The Team’s Image and Marketability

  • One of the great things Jordan has done for the Bobcats is that he has made them more visible than ever. By that, I don’t mean that the team is visible on more televisions, because I don’t get them on my T.V., like many people in the Carolinas. Rather, I mean that there is a lot more national interest in the team now. After it was announced that Jordan was to become majority owner, some fantastic things happened. The team got 40 new corporate sponsors, renewed 91% of season ticket holders and sold 1,575 new season tickets (Charlotte Observer). In addition, the purchase of the team gave the Bobcats more time on national television. Jordan was giving interviews on NBA TV and TNT, not to mention on whatever Fox Sports affiliate they are shown on. No one can even act like Postolos buying the team would get anywhere near the same response. Example: name the two men that the Golden State Warriors were sold to. Unless you’re a huge NBA junkie or a Warriors fan, in all likelihood you probably didn’t know the new owners are Joe Lacob and Peter Guber. The simple fact is that unless your owner is eccentric or famous, they’re not getting a lot of attention. And when your owner is (arguably) the greatest basketball player of all time, the team is going to get more attention than ever – from fans, locals, business, sponsors, the media – you name it. Postolos just can’t get the job done in the same regard. However, as his track record shows, he is excellent at maintaining good community relations with the organization. But Jordan is no slouch in this category either,  as shown by his 2010 Summer World (read: state) Tour, where he traveled across the state, making stops at Fort Bragg and talking to schoolchildren. He also donated a cool quarter mil to help fund middle school sports. Neat.
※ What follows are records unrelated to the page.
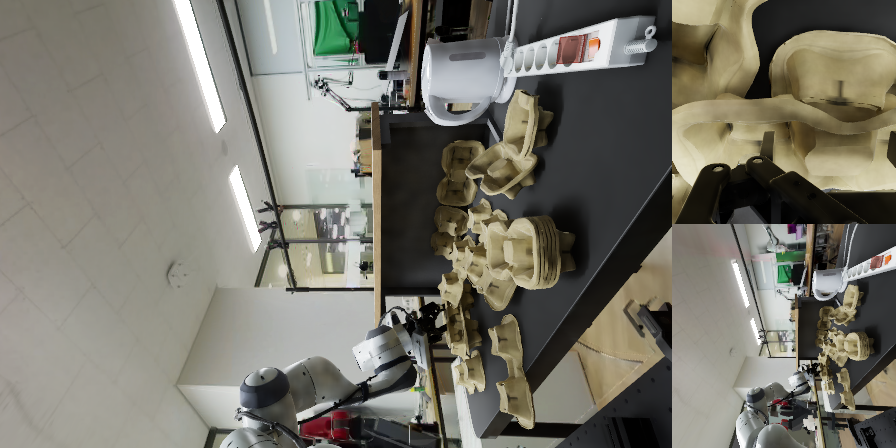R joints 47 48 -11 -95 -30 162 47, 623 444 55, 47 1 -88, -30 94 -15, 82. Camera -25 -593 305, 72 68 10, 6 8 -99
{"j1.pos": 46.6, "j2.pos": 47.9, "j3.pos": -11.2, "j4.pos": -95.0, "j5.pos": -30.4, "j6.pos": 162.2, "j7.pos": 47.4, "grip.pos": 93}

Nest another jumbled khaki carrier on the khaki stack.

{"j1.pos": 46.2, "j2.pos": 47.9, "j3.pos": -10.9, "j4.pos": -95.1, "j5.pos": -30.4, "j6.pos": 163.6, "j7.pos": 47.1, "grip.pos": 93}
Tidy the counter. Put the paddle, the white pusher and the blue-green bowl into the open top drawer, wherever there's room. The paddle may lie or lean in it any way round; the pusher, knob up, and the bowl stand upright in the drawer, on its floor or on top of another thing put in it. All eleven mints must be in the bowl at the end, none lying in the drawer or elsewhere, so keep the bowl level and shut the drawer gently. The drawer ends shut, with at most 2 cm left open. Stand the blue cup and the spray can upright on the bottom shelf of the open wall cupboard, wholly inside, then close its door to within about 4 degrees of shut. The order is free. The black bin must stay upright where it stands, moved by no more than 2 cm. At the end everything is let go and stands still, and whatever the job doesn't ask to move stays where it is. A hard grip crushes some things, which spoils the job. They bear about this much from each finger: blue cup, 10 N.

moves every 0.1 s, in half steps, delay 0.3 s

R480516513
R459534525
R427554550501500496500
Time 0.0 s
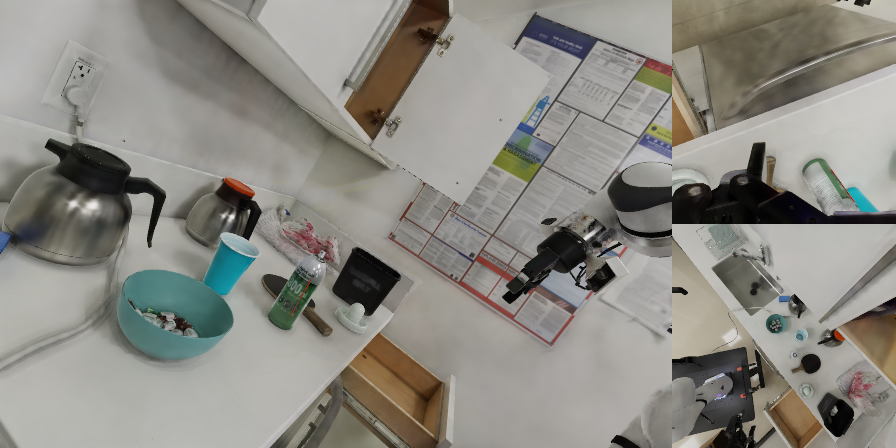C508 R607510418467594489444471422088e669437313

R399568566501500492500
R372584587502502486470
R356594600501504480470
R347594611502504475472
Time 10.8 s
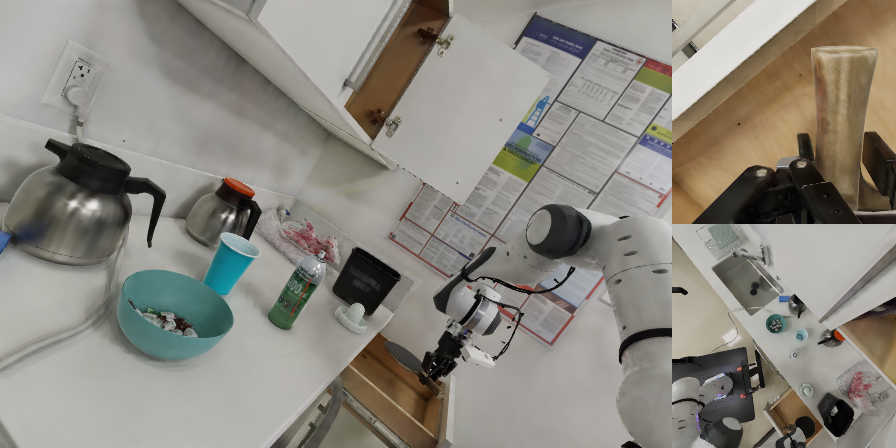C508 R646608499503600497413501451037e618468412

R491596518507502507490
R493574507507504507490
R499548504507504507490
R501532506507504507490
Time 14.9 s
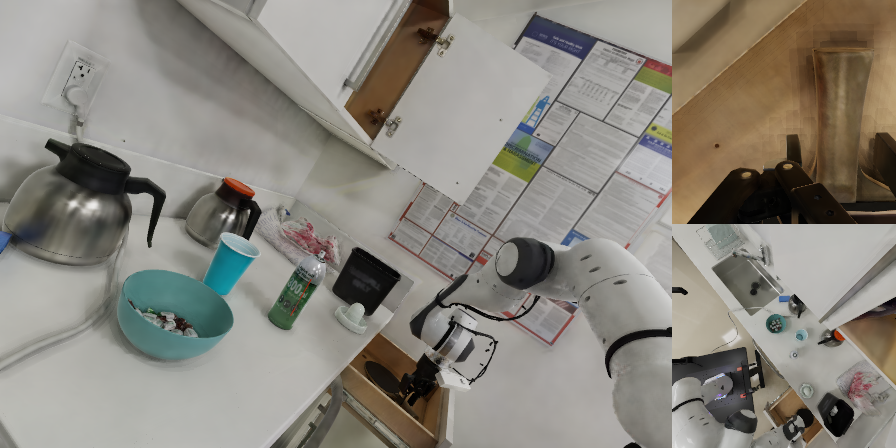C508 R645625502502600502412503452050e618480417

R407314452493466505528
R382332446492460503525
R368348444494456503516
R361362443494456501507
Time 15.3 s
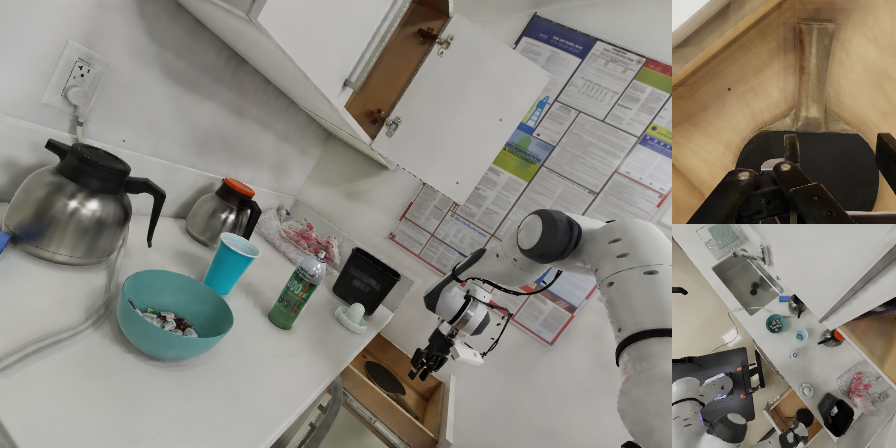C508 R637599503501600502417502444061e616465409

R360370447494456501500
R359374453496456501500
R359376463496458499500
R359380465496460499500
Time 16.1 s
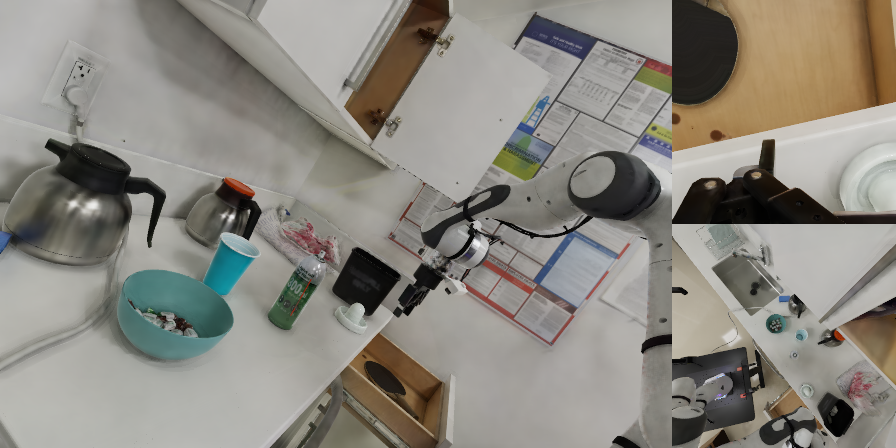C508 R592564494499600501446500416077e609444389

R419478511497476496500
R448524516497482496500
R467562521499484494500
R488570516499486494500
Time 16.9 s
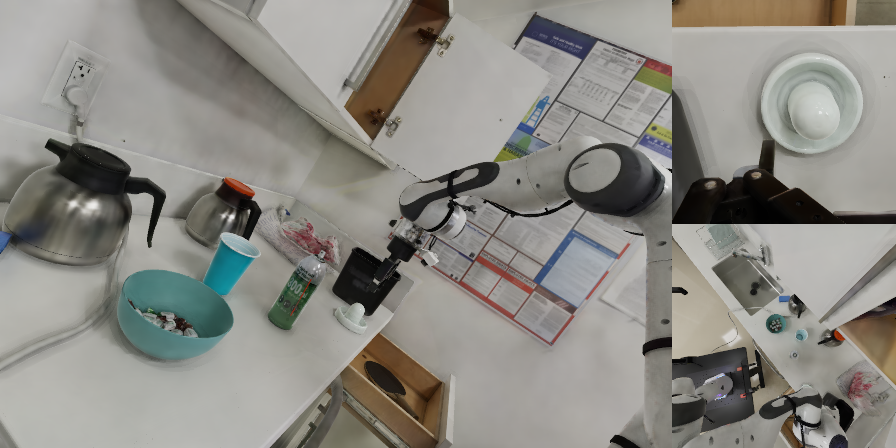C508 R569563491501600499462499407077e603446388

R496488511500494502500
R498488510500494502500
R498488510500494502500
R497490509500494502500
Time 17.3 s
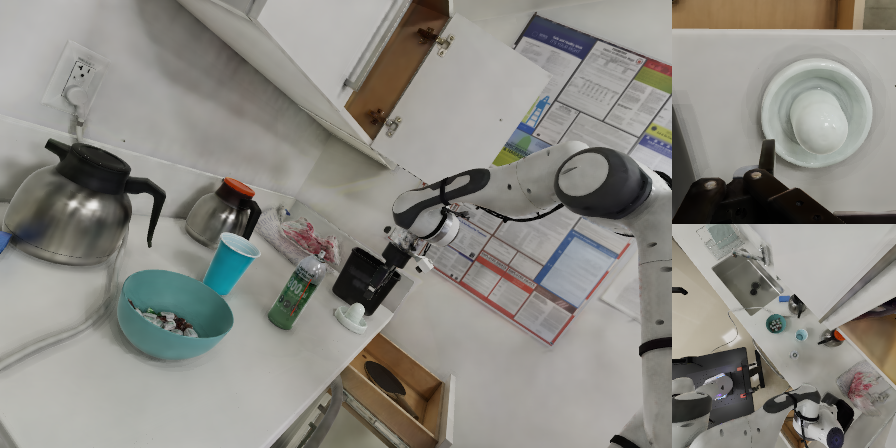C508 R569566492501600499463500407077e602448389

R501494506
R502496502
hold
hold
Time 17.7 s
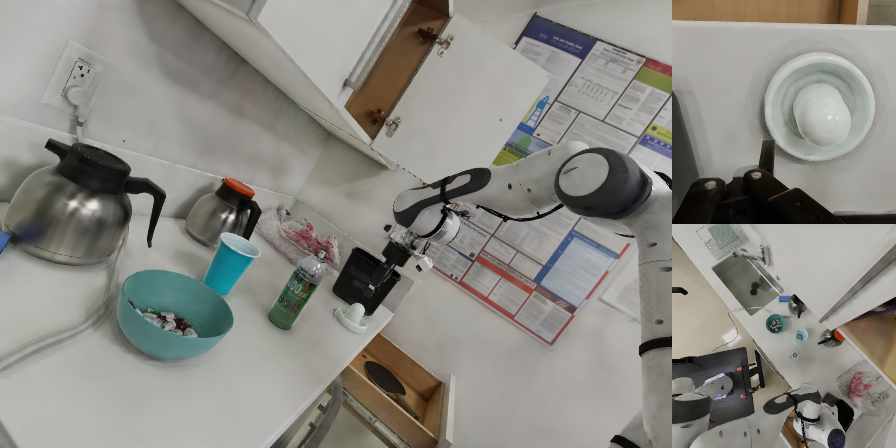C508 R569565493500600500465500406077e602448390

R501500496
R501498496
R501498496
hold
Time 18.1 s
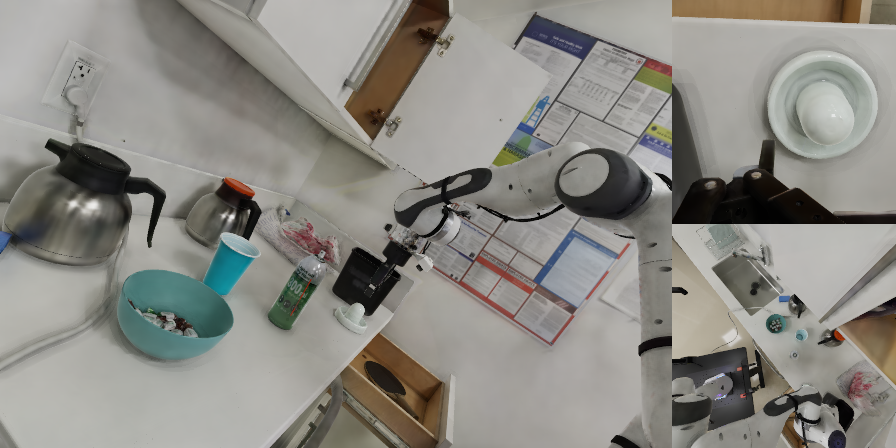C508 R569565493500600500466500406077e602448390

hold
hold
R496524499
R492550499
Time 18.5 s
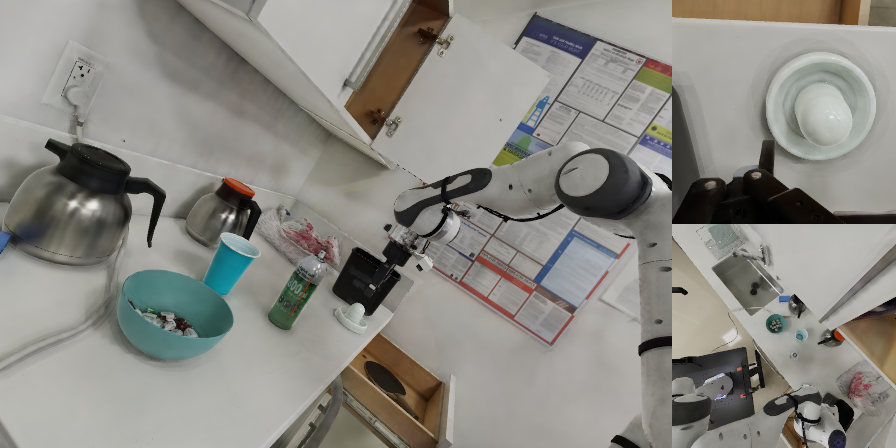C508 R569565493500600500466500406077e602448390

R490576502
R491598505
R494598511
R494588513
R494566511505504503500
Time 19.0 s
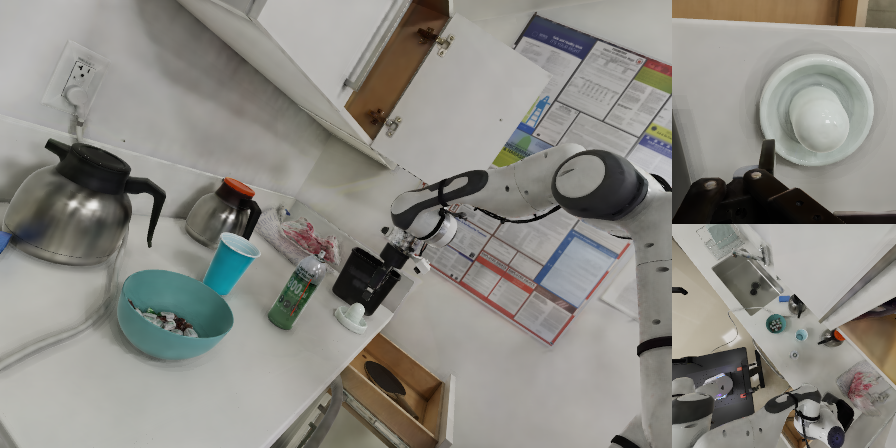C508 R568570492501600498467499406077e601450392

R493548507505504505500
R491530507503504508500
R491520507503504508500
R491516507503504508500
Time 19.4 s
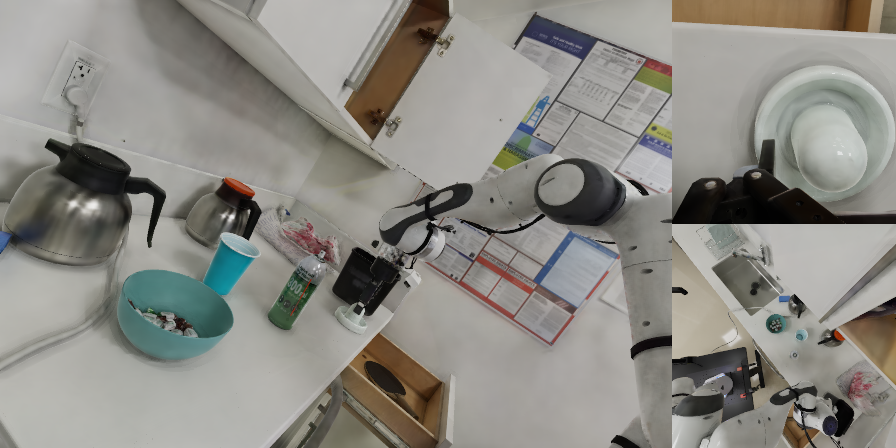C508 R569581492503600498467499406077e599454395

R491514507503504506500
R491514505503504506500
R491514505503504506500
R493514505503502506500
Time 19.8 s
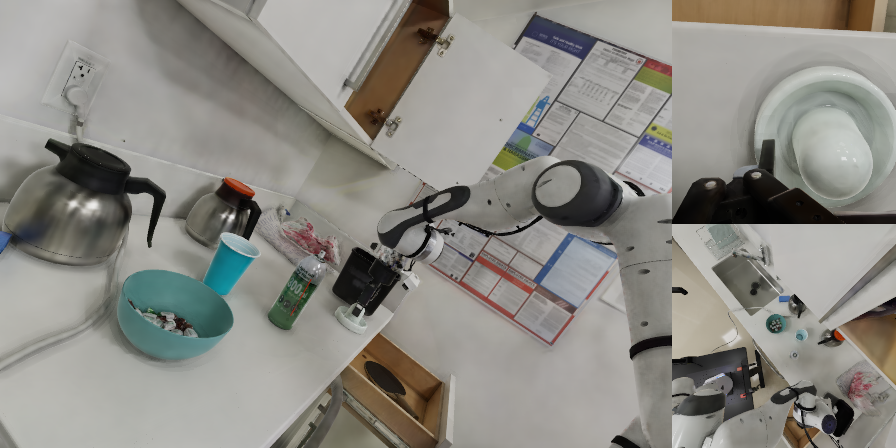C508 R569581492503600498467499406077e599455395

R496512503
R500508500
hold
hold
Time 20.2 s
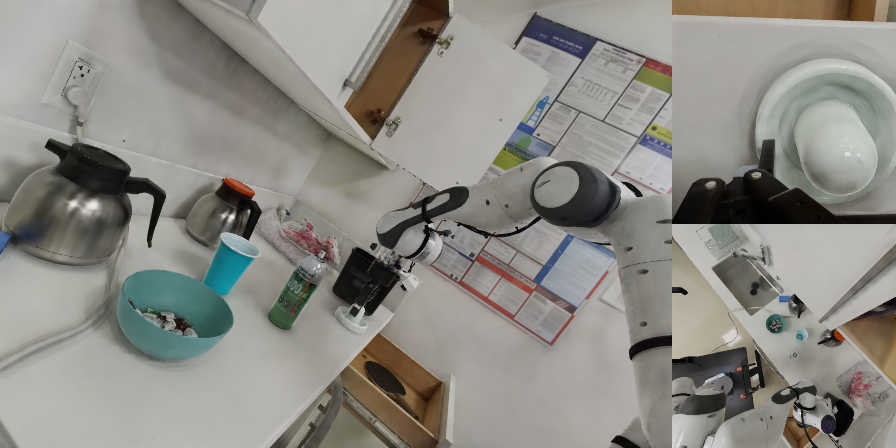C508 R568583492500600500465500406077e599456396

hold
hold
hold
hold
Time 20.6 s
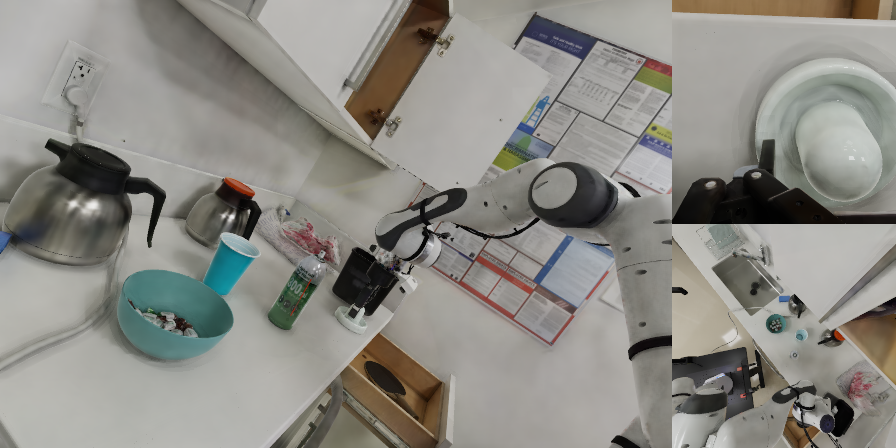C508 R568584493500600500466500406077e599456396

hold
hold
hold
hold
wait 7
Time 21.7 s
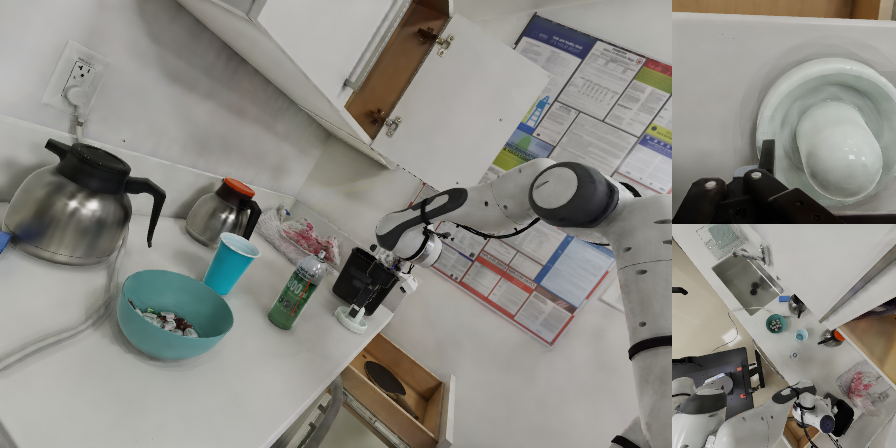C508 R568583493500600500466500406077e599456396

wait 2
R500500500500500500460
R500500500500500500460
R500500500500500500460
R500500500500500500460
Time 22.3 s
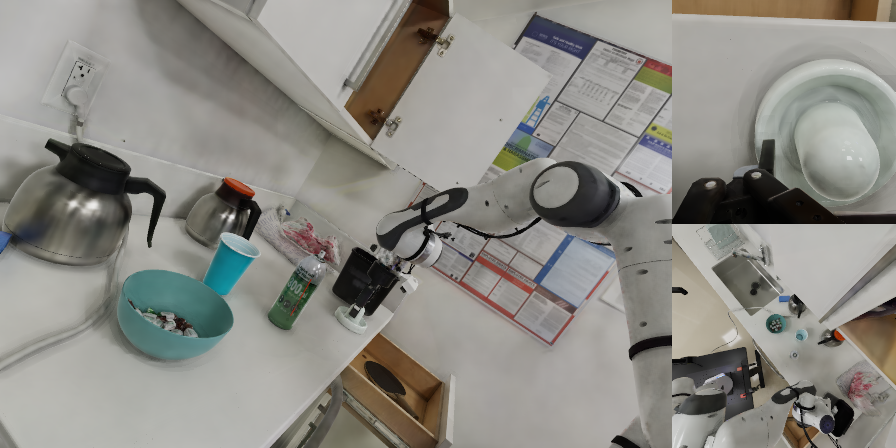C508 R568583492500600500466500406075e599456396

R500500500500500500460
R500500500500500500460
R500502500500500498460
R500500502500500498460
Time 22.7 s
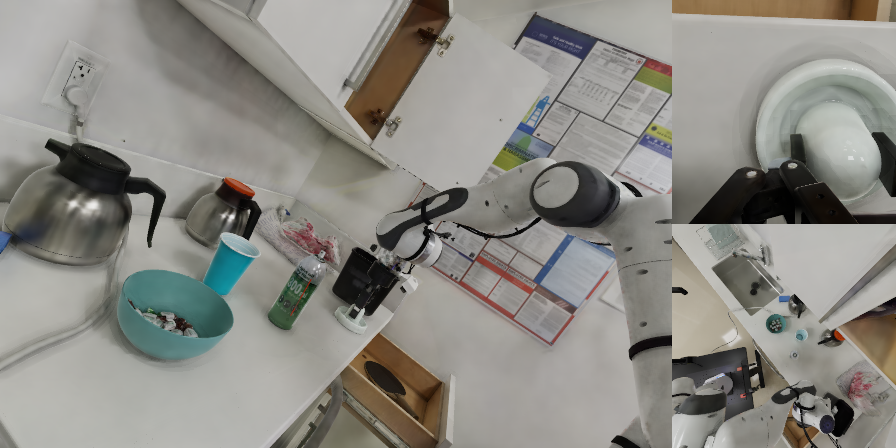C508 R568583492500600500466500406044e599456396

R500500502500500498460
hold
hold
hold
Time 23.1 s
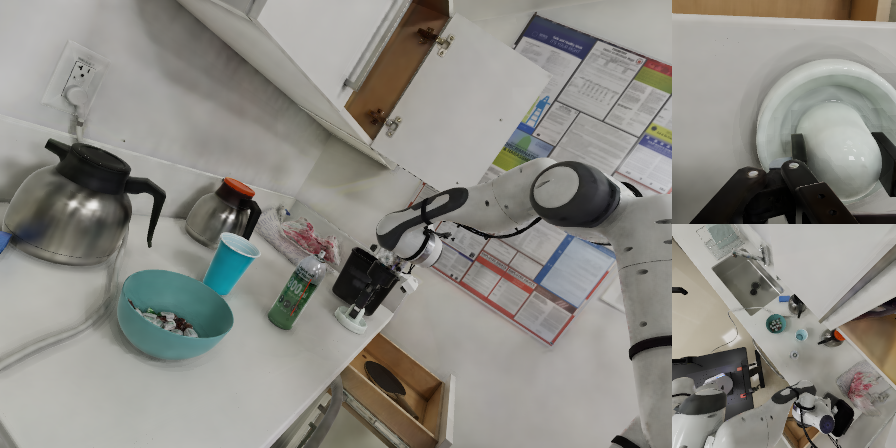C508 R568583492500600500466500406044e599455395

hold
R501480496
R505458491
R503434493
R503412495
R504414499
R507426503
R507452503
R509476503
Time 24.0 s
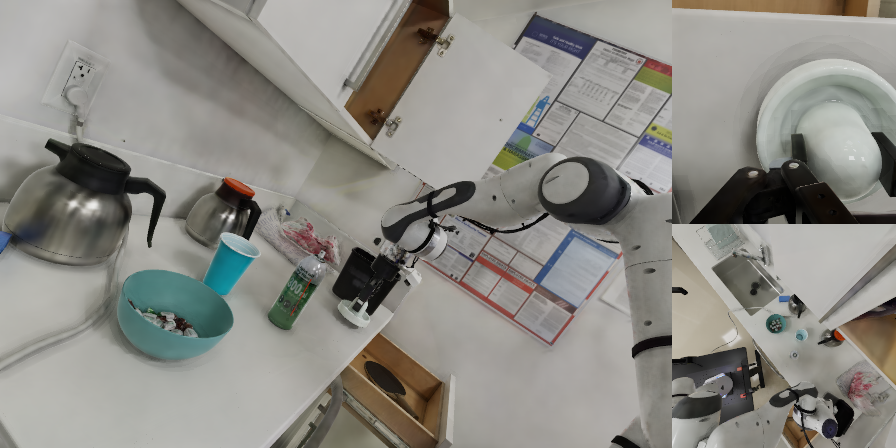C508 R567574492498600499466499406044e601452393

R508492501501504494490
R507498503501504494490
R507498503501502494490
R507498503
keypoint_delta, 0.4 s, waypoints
I don’t think either owner is a bad choice and honestly, I’m not sure which I’d prefer. On the one hand, if Postolos’ organization would act how I think they would act, they could make winning a more long term plan but at the expense of the present. On the other hand, Jordan would have the team try to win now. Jordan’s method of retaining most of the current roster, which would probably have more talent than Postolos’, would build up a bigger fanbase in the present, which could make it easier on the team later on when they undoubtedly have to rebuild (I just didn’t think it would be so soon). The possible Postolos plan could alienate and exasperate fans, both ones that were so happy to get to the playoffs and fans on the fence by sending off our best players to free up our books. It’s a tough decision that I’m glad I don’t have to make.

But don’t feel bad for George Postolos. He is reportedly interested in buying the Pistons and if that doesn’t go down, he’ll still be a really, really rich man trying to buy an NBA team. So he’s got that going for him.